Scoresby isn't that narrow (that's Scott admiring the Sund)
Scoresby Sund lies between Jameson Land to the north and King Christian IX Land to the south. To the west beyond Milne Island is the Renland Peninsula. The land surrounding the fjord is mostly mountainous, with steep rising edges. The mouth is 18 miles wide. Its southern part has a steep wall of basalt 3,300 to 6,600 feet tall, and the northern side is lower and more rounded.

Map provided by Ittoqqortoormiit 
On the northern side of the mouth of the Scoresby Sund stands Ittoqqortoormiit.

This would be our next stop
Scoresby's main basin, Hall Bredning, splits into multiple branches, including Fønfjord, Røde Fjord, Vestfjord, Gåsefjord, Hurry Inlet, Øfjord, Hare Fjord, Rype Fjord, Snesund, Nordvestfjord and Flyver Fjord. Between Øfjord and Fønfjord lies the largest island of the system, Milne Land, with an area of 1,511 square miles. Other islands are Storo and Sorte Øer off the northwestern shore of Milne Land, Rode Ø further south in Røde Fjord, Danmark Ø off Milne Land's southern coast and Bjørneøer off the northeastern headland of Milne Land. 

Late day on Scoresby Sund; Photo: Scotty Sinton
The plant life in the region is unusually rich for Greenland because of availability of open water in the mouth with protection from the winds by the high sides, relatively fertile land and with polynyas that do not freeze even in winter.

Narwhals in a polynya; Photo: Paul Nicklen
Polynyas are large, persistent areas of open water or thin ice surrounded by dense, winter sea ice, that act as critical oases in Arctic and Antarctic ecosystems.

The articles said plant life; not sure I saw any!
The land animals include the usual: Muskox, Arctic Fox, Ermine (also called Stoats), Arctic Hare and Lemming. Reindeer and Arctic Wolf used to live in the area, but disappeared around the early 20th century.

Large numbers of birds migrate to Scoresby in the summer, often breeding in colonies with millions of individuals, but they were long gone by September. 

A flock of Black-legged Kittiwakes still hanging around
We saw Ravens there, too; Photo: Scotty Sinton
Marine animals of the area include Arctic Char, Greenland Halibut, Polar Cod, Cuttlefish, Wolf Fish and Greenland Shark, as well as Seals that feed on fish in winter and crustaceans in summer. Larger species include Atlantic Walrus, Narwhal and sometimes Beluga Whale.

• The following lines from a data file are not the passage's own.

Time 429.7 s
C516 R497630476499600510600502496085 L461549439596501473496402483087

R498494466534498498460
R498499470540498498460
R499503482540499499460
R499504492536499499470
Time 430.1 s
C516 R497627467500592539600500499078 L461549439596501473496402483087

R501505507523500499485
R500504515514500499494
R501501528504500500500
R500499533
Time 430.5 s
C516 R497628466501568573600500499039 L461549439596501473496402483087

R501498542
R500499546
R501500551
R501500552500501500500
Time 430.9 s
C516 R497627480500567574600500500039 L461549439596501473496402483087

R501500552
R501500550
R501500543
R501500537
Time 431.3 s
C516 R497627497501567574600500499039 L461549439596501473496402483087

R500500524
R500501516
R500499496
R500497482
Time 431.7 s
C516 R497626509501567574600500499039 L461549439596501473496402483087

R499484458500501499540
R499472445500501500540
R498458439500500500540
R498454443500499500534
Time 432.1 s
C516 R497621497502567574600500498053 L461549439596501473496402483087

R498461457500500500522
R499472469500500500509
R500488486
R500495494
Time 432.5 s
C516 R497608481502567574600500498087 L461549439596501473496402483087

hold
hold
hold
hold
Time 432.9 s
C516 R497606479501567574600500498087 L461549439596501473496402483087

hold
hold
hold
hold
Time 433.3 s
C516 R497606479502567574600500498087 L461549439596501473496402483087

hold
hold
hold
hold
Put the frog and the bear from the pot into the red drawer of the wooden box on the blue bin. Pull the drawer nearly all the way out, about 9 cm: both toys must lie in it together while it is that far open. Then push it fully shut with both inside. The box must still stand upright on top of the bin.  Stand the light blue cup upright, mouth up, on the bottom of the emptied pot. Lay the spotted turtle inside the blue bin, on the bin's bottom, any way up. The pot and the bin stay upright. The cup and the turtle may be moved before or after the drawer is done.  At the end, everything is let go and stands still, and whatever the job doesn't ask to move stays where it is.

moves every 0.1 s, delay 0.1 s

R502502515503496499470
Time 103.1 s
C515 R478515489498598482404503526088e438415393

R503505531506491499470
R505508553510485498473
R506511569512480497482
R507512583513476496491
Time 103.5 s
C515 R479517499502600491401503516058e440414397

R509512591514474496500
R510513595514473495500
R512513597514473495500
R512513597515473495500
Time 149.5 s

Narwhal; Photo Arizona State University
The closest we got to Narwhal was a horn on display in a home in Ittoqqortoormiit
Ittoqqortoormiit
Located on Liverpool Land east of Hurry Inlet and near the mouth of the northern shore of the Kangertittivaq Fjord, Ittoqqortoormiit is the only permanent settlement in the region, with a population of less than 350. 

Ittoqqortoormiit
The population has fluctuated over the past three decades, decreasing about 35 percent since 2006.

Ittoqqortoormiit homes
It has been described as one of the most remote settlements on Earth. The nearest settlement in Greenland is Kulusuk, 516 miles away. Sandvík, Grímsey, Iceland, is actual closer at just 290 miles away (across often rough seas).

A lonely place
The community was founded in 1925 as Scoresby Sund by Ejnar Mikkelsen. 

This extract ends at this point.